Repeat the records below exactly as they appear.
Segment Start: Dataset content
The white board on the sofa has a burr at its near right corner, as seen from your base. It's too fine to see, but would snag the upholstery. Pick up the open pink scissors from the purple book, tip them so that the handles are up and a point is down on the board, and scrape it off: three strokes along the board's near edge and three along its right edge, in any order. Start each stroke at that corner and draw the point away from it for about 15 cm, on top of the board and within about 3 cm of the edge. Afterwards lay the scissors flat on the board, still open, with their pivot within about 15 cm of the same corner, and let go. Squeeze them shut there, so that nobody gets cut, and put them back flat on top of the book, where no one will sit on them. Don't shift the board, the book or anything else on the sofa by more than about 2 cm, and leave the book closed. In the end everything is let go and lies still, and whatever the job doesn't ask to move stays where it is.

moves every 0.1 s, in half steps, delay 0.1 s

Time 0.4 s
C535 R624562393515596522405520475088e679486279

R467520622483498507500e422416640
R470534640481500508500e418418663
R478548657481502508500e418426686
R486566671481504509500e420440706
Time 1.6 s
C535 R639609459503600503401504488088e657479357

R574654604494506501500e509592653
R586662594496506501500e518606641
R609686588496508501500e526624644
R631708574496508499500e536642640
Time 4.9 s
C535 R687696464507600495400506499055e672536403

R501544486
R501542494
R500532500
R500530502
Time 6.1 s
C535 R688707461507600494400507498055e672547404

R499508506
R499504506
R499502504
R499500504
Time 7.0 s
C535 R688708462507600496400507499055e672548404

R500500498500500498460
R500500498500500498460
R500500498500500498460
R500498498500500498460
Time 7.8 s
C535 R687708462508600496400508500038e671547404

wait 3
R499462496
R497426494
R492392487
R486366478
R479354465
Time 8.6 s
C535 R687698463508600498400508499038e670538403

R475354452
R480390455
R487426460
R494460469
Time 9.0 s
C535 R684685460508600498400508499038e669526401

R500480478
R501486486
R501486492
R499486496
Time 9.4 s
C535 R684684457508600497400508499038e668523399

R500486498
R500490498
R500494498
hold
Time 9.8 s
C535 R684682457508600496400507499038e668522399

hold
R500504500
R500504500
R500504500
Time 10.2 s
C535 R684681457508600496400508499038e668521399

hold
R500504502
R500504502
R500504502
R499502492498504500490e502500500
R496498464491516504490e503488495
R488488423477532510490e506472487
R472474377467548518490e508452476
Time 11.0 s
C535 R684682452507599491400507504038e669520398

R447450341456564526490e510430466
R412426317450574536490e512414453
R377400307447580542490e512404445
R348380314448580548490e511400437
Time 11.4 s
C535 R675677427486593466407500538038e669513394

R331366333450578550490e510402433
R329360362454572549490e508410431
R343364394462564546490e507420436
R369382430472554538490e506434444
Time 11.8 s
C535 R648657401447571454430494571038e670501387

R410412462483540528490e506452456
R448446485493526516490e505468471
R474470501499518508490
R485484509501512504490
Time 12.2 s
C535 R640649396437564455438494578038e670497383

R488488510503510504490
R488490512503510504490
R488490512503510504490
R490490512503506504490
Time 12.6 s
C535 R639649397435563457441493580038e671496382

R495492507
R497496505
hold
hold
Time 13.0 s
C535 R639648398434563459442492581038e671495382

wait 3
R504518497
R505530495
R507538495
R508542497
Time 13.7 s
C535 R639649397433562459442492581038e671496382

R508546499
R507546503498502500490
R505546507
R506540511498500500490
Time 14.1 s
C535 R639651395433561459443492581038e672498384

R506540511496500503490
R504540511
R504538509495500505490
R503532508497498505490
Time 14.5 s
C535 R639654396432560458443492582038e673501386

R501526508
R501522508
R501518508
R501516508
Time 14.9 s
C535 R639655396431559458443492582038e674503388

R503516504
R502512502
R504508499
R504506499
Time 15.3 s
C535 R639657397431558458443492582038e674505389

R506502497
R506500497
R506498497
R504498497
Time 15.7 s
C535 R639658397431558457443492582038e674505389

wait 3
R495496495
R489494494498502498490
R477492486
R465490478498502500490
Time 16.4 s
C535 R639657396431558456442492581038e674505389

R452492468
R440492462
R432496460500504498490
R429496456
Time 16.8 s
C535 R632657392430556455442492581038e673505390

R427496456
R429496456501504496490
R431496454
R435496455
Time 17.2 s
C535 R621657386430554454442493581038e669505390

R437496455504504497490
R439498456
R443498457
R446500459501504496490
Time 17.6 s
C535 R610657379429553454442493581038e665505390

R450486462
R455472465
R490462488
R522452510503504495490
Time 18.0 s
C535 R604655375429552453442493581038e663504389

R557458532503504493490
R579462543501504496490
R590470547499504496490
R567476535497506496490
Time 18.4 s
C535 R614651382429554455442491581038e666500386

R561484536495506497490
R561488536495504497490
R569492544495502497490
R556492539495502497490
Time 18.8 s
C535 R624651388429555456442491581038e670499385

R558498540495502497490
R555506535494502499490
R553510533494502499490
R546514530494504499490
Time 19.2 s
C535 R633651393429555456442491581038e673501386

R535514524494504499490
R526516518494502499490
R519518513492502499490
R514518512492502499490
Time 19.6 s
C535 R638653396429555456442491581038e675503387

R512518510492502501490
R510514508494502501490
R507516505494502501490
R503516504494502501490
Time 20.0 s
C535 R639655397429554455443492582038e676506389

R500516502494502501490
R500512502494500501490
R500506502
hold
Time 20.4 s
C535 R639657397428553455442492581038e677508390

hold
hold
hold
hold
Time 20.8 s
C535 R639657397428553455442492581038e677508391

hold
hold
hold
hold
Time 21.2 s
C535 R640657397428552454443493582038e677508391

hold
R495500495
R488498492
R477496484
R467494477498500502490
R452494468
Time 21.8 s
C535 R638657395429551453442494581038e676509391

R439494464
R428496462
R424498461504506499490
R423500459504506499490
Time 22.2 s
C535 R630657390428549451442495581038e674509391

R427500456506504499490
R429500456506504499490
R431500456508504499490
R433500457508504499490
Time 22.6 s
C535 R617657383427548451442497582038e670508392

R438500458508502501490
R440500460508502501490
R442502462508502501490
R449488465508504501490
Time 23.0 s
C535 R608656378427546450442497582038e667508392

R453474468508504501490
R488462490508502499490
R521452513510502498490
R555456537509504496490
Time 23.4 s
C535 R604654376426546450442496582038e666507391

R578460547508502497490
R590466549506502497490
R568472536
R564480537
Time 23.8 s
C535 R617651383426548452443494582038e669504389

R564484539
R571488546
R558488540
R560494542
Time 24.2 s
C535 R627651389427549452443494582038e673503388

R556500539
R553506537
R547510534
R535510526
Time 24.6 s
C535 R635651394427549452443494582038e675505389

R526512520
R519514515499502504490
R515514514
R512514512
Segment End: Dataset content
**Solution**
The white board on the sofa has a burr at its near right corner, as seen from your base. It's too fine to see, but would snag the upholstery. Pick up the open pink scissors from the purple book, tip them so that the handles are up and a point is down on the board, and scrape it off: three strokes along the board's near edge and three along its right edge, in any order. Start each stroke at that corner and draw the point away from it for about 15 cm, on top of the board and within about 3 cm of the edge. Afterwards lay the scissors flat on the board, still open, with their pivot within about 15 cm of the same corner, and let go. Squeeze them shut there, so that nobody gets cut, and put them back flat on top of the book, where no one will sit on them. Don't shift the board, the book or anything else on the sofa by more than about 2 cm, and leave the book closed. In the end everything is let go and lies still, and whatever the job doesn't ask to move stays where it is.

moves every 0.1 s, in half steps, delay 0.1 s

Time 0.4 s
C535 R624562393515596522405520475088e679486279

R467520622483498507500e422416640
R470534640481500508500e418418663
R478548657481502508500e418426686
R486566671481504509500e420440706
Time 1.6 s
C535 R639609459503600503401504488088e657479357

R574654604494506501500e509592653
R586662594496506501500e518606641
R609686588496508501500e526624644
R631708574496508499500e536642640
Time 4.9 s
C535 R687696464507600495400506499055e672536403

R501544486
R501542494
R500532500
R500530502
Time 6.1 s
C535 R688707461507600494400507498055e672547404

R499508506
R499504506
R499502504
R499500504
Time 7.0 s
C535 R688708462507600496400507499055e672548404

R500500498500500498460
R500500498500500498460
R500500498500500498460
R500498498500500498460
Time 7.8 s
C535 R687708462508600496400508500038e671547404

wait 3
R499462496
R497426494
R492392487
R486366478
R479354465
Time 8.6 s
C535 R687698463508600498400508499038e670538403

R475354452
R480390455
R487426460
R494460469
Time 9.0 s
C535 R684685460508600498400508499038e669526401

R500480478
R501486486
R501486492
R499486496
Time 9.4 s
C535 R684684457508600497400508499038e668523399

R500486498
R500490498
R500494498
hold
Time 9.8 s
C535 R684682457508600496400507499038e668522399

hold
R500504500
R500504500
R500504500
Time 10.2 s
C535 R684681457508600496400508499038e668521399

hold
R500504502
R500504502
R500504502
R499502492498504500490e502500500
R496498464491516504490e503488495
R488488423477532510490e506472487
R472474377467548518490e508452476
Time 11.0 s
C535 R684682452507599491400507504038e669520398

R447450341456564526490e510430466
R412426317450574536490e512414453
R377400307447580542490e512404445
R348380314448580548490e511400437
Time 11.4 s
C535 R675677427486593466407500538038e669513394

R331366333450578550490e510402433
R329360362454572549490e508410431
R343364394462564546490e507420436
R369382430472554538490e506434444
Time 11.8 s
C535 R648657401447571454430494571038e670501387

R410412462483540528490e506452456
R448446485493526516490e505468471
R474470501499518508490
R485484509501512504490
Time 12.2 s
C535 R640649396437564455438494578038e670497383

R488488510503510504490
R488490512503510504490
R488490512503510504490
R490490512503506504490
Time 12.6 s
C535 R639649397435563457441493580038e671496382

R495492507
R497496505
hold
hold
Time 13.0 s
C535 R639648398434563459442492581038e671495382

wait 3
R504518497
R505530495
R507538495
R508542497
Time 13.7 s
C535 R639649397433562459442492581038e671496382

R508546499
R507546503498502500490
R505546507
R506540511498500500490
Time 14.1 s
C535 R639651395433561459443492581038e672498384

R506540511496500503490
R504540511
R504538509495500505490
R503532508497498505490
Time 14.5 s
C535 R639654396432560458443492582038e673501386

R501526508
R501522508
R501518508
R501516508
Time 14.9 s
C535 R639655396431559458443492582038e674503388

R503516504
R502512502
R504508499
R504506499
Time 15.3 s
C535 R639657397431558458443492582038e674505389

R506502497
R506500497
R506498497
R504498497
Time 15.7 s
C535 R639658397431558457443492582038e674505389

wait 3
R495496495
R489494494498502498490
R477492486
R465490478498502500490
Time 16.4 s
C535 R639657396431558456442492581038e674505389

R452492468
R440492462
R432496460500504498490
R429496456
Time 16.8 s
C535 R632657392430556455442492581038e673505390

R427496456
R429496456501504496490
R431496454
R435496455
Time 17.2 s
C535 R621657386430554454442493581038e669505390

R437496455504504497490
R439498456
R443498457
R446500459501504496490
Time 17.6 s
C535 R610657379429553454442493581038e665505390

R450486462
R455472465
R490462488
R522452510503504495490
Time 18.0 s
C535 R604655375429552453442493581038e663504389

R557458532503504493490
R579462543501504496490
R590470547499504496490
R567476535497506496490
Time 18.4 s
C535 R614651382429554455442491581038e666500386

R561484536495506497490
R561488536495504497490
R569492544495502497490
R556492539495502497490
Time 18.8 s
C535 R624651388429555456442491581038e670499385

R558498540495502497490
R555506535494502499490
R553510533494502499490
R546514530494504499490
Time 19.2 s
C535 R633651393429555456442491581038e673501386

R535514524494504499490
R526516518494502499490
R519518513492502499490
R514518512492502499490
Time 19.6 s
C535 R638653396429555456442491581038e675503387

R512518510492502501490
R510514508494502501490
R507516505494502501490
R503516504494502501490
Time 20.0 s
C535 R639655397429554455443492582038e676506389

R500516502494502501490
R500512502494500501490
R500506502
hold
Time 20.4 s
C535 R639657397428553455442492581038e677508390

hold
hold
hold
hold
Time 20.8 s
C535 R639657397428553455442492581038e677508391

hold
hold
hold
hold
Time 21.2 s
C535 R640657397428552454443493582038e677508391

hold
R495500495
R488498492
R477496484
R467494477498500502490
R452494468
Time 21.8 s
C535 R638657395429551453442494581038e676509391

R439494464
R428496462
R424498461504506499490
R423500459504506499490
Time 22.2 s
C535 R630657390428549451442495581038e674509391

R427500456506504499490
R429500456506504499490
R431500456508504499490
R433500457508504499490
Time 22.6 s
C535 R617657383427548451442497582038e670508392

R438500458508502501490
R440500460508502501490
R442502462508502501490
R449488465508504501490
Time 23.0 s
C535 R608656378427546450442497582038e667508392

R453474468508504501490
R488462490508502499490
R521452513510502498490
R555456537509504496490
Time 23.4 s
C535 R604654376426546450442496582038e666507391

R578460547508502497490
R590466549506502497490
R568472536
R564480537
Time 23.8 s
C535 R617651383426548452443494582038e669504389

R564484539
R571488546
R558488540
R560494542
Time 24.2 s
C535 R627651389427549452443494582038e673503388

R556500539
R553506537
R547510534
R535510526
Time 24.6 s
C535 R635651394427549452443494582038e675505389

R526512520
R519514515499502504490
R515514514
R512514512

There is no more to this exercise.